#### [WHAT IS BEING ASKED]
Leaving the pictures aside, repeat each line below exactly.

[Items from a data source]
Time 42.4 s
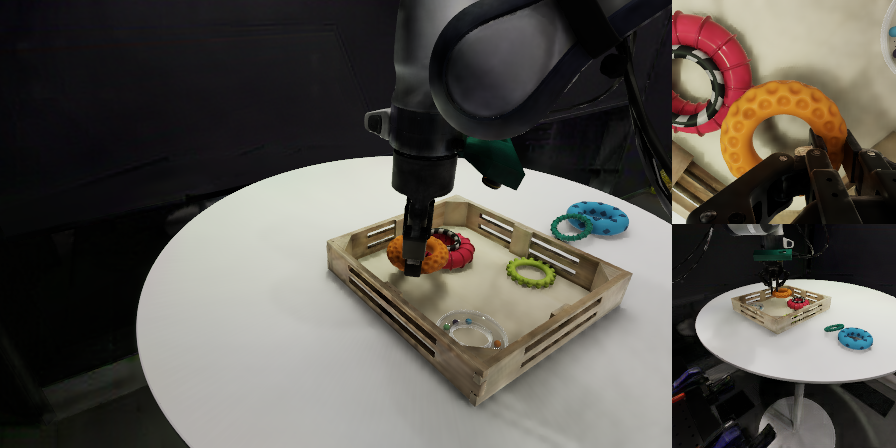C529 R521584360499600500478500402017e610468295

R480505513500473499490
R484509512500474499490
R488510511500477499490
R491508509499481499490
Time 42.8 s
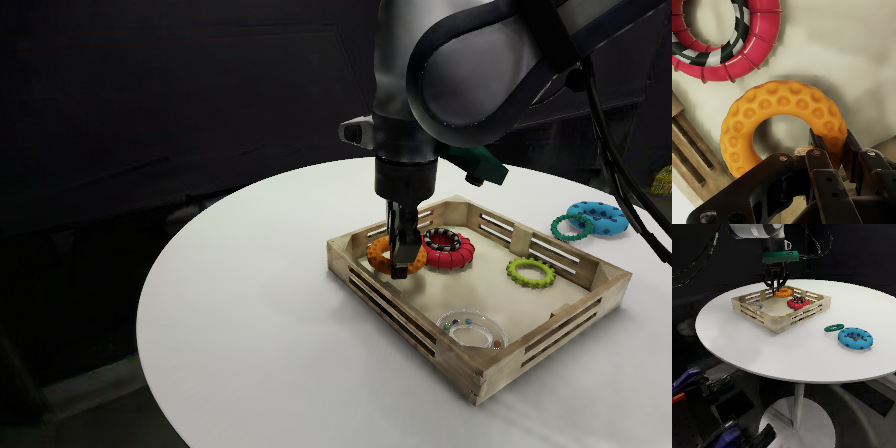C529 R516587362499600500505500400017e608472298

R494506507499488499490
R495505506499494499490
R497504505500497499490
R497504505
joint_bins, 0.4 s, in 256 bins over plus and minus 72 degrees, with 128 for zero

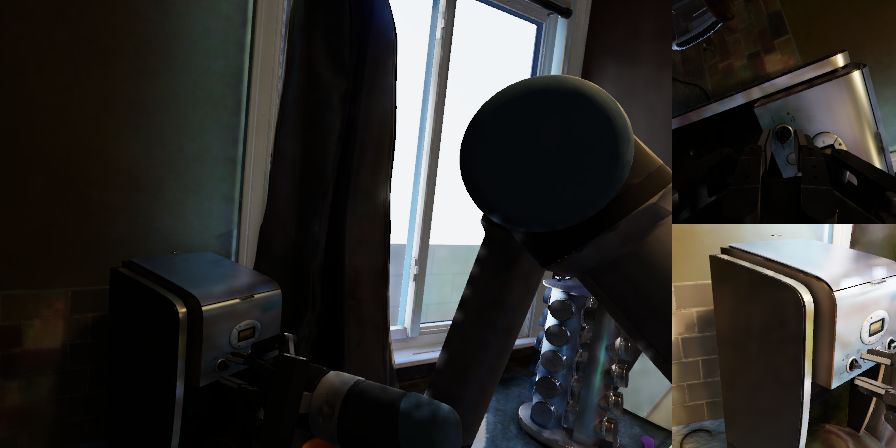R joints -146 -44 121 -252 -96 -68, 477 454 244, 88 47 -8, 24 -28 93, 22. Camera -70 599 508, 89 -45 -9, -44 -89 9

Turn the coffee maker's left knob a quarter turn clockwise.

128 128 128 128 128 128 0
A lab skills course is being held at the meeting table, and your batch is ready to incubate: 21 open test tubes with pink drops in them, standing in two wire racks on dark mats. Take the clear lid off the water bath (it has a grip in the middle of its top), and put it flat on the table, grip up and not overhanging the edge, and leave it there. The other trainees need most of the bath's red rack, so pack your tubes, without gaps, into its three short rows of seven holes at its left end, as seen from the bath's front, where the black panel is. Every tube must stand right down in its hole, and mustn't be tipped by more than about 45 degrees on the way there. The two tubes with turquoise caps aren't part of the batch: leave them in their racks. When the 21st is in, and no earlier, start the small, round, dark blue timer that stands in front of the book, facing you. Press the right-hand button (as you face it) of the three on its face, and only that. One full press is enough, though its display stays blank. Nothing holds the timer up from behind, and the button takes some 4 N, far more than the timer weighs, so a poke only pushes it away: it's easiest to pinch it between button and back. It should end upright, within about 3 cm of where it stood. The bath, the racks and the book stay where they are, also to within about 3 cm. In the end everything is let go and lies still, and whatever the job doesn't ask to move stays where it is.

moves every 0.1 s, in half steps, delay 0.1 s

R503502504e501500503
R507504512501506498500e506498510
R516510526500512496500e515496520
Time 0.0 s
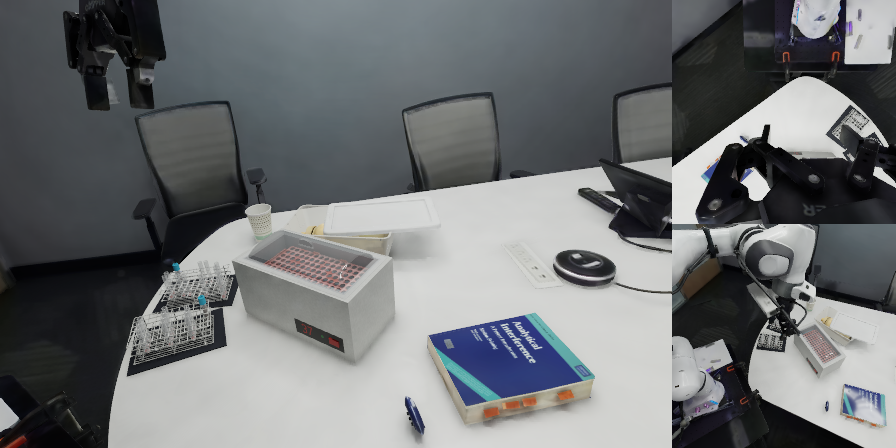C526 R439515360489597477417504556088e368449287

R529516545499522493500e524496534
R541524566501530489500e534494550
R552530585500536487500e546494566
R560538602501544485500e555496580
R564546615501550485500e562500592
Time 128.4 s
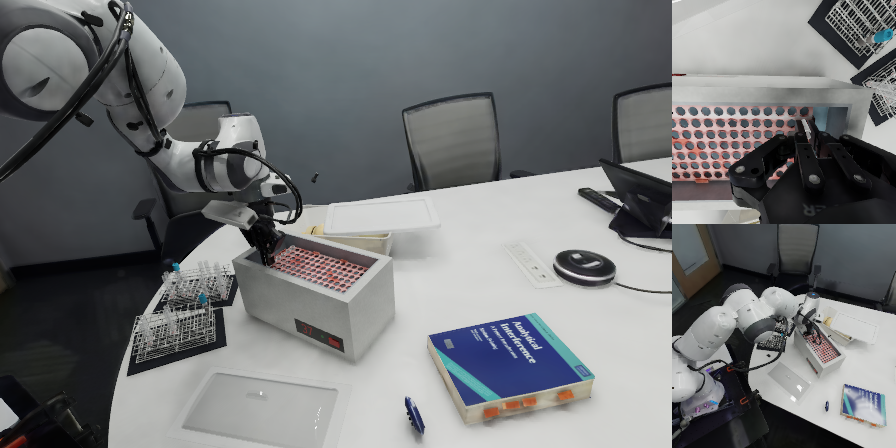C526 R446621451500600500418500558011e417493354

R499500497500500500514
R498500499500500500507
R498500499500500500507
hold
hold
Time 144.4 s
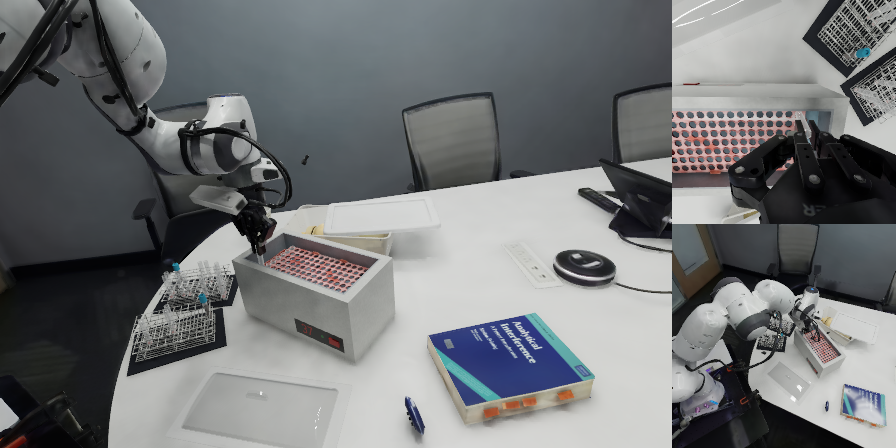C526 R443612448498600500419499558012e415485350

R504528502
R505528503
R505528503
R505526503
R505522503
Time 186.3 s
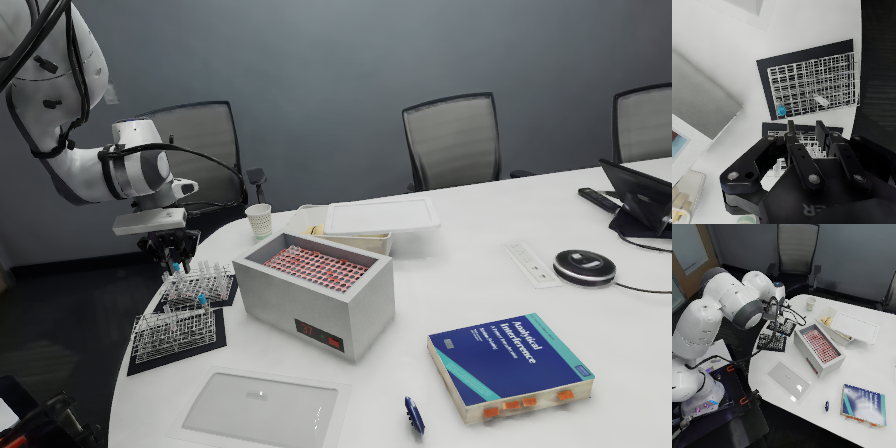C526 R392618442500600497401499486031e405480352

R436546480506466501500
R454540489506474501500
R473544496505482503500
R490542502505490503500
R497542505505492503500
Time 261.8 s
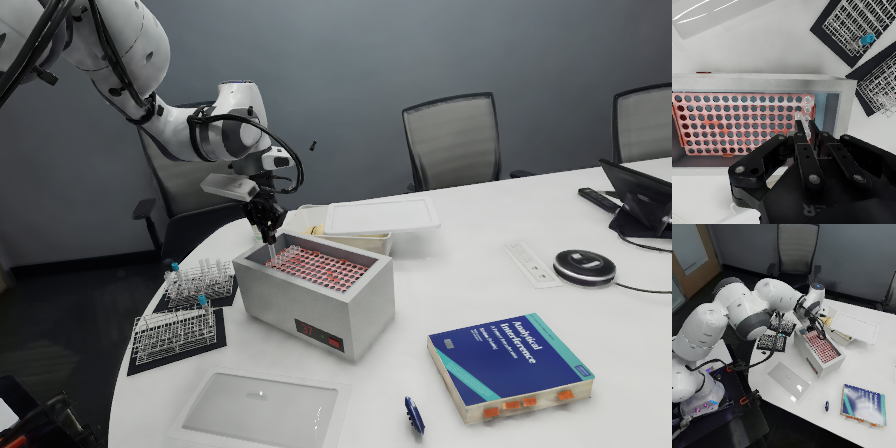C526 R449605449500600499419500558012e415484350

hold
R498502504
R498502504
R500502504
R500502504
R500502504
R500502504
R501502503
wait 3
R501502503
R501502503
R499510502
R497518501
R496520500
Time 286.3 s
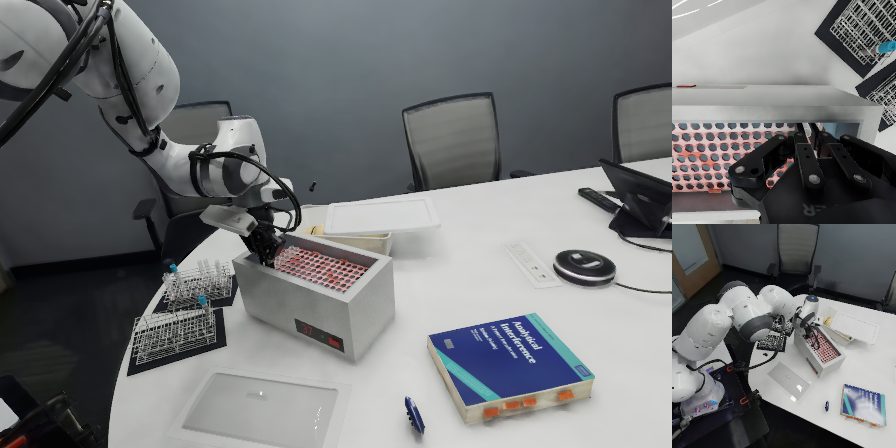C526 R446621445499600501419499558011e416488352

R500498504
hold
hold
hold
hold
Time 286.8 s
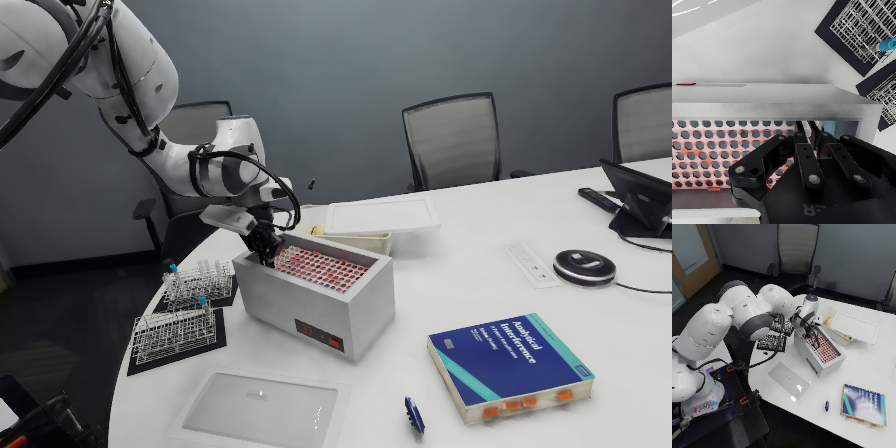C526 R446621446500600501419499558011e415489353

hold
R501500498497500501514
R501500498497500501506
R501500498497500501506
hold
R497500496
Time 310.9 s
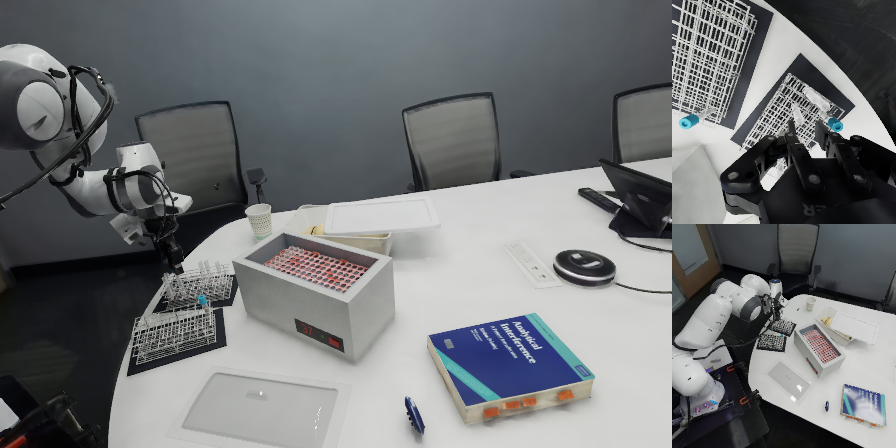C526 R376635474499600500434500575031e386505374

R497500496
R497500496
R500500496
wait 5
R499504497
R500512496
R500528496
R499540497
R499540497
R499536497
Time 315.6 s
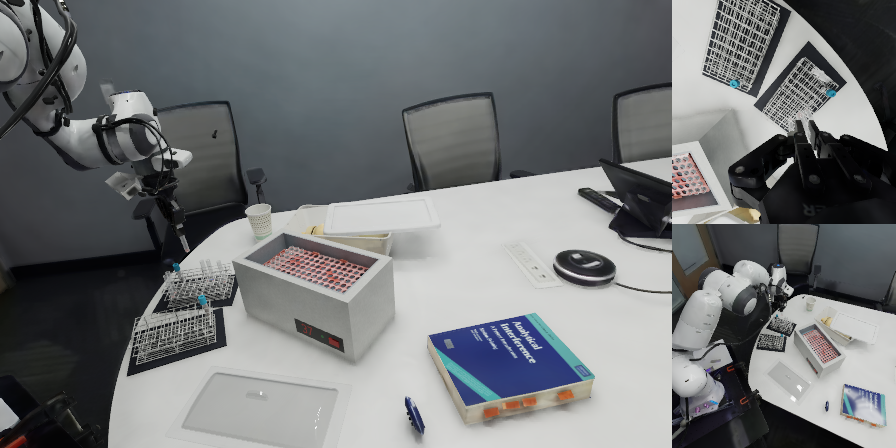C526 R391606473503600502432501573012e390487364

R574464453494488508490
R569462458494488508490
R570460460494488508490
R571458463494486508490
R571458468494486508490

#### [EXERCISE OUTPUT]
Time 42.4 s
C529 R521584360499600500478500402017e610468295

R480505513500473499490
R484509512500474499490
R488510511500477499490
R491508509499481499490
Time 42.8 s
C529 R516587362499600500505500400017e608472298

R494506507499488499490
R495505506499494499490
R497504505500497499490
R497504505
joint_bins, 0.4 s, in 256 bins over plus and minus 72 degrees, with 128 for zero

R joints -146 -44 121 -252 -96 -68, 477 454 244, 88 47 -8, 24 -28 93, 22. Camera -70 599 508, 89 -45 -9, -44 -89 9

Turn the coffee maker's left knob a quarter turn clockwise.

128 128 128 128 128 128 0
A lab skills course is being held at the meeting table, and your batch is ready to incubate: 21 open test tubes with pink drops in them, standing in two wire racks on dark mats. Take the clear lid off the water bath (it has a grip in the middle of its top), and put it flat on the table, grip up and not overhanging the edge, and leave it there. The other trainees need most of the bath's red rack, so pack your tubes, without gaps, into its three short rows of seven holes at its left end, as seen from the bath's front, where the black panel is. Every tube must stand right down in its hole, and mustn't be tipped by more than about 45 degrees on the way there. The two tubes with turquoise caps aren't part of the batch: leave them in their racks. When the 21st is in, and no earlier, start the small, round, dark blue timer that stands in front of the book, facing you. Press the right-hand button (as you face it) of the three on its face, and only that. One full press is enough, though its display stays blank. Nothing holds the timer up from behind, and the button takes some 4 N, far more than the timer weighs, so a poke only pushes it away: it's easiest to pinch it between button and back. It should end upright, within about 3 cm of where it stood. The bath, the racks and the book stay where they are, also to within about 3 cm. In the end everything is let go and lies still, and whatever the job doesn't ask to move stays where it is.

moves every 0.1 s, in half steps, delay 0.1 s

R503502504e501500503
R507504512501506498500e506498510
R516510526500512496500e515496520
Time 0.0 s
C526 R439515360489597477417504556088e368449287

R529516545499522493500e524496534
R541524566501530489500e534494550
R552530585500536487500e546494566
R560538602501544485500e555496580
R564546615501550485500e562500592
Time 128.4 s
C526 R446621451500600500418500558011e417493354

R499500497500500500514
R498500499500500500507
R498500499500500500507
hold
hold
Time 144.4 s
C526 R443612448498600500419499558012e415485350

R504528502
R505528503
R505528503
R505526503
R505522503
Time 186.3 s
C526 R392618442500600497401499486031e405480352

R436546480506466501500
R454540489506474501500
R473544496505482503500
R490542502505490503500
R497542505505492503500
Time 261.8 s
C526 R449605449500600499419500558012e415484350

hold
R498502504
R498502504
R500502504
R500502504
R500502504
R500502504
R501502503
wait 3
R501502503
R501502503
R499510502
R497518501
R496520500
Time 286.3 s
C526 R446621445499600501419499558011e416488352

R500498504
hold
hold
hold
hold
Time 286.8 s
C526 R446621446500600501419499558011e415489353

hold
R501500498497500501514
R501500498497500501506
R501500498497500501506
hold
R497500496
Time 310.9 s
C526 R376635474499600500434500575031e386505374

R497500496
R497500496
R500500496
wait 5
R499504497
R500512496
R500528496
R499540497
R499540497
R499536497
Time 315.6 s
C526 R391606473503600502432501573012e390487364

R574464453494488508490
R569462458494488508490
R570460460494488508490
R571458463494486508490
R571458468494486508490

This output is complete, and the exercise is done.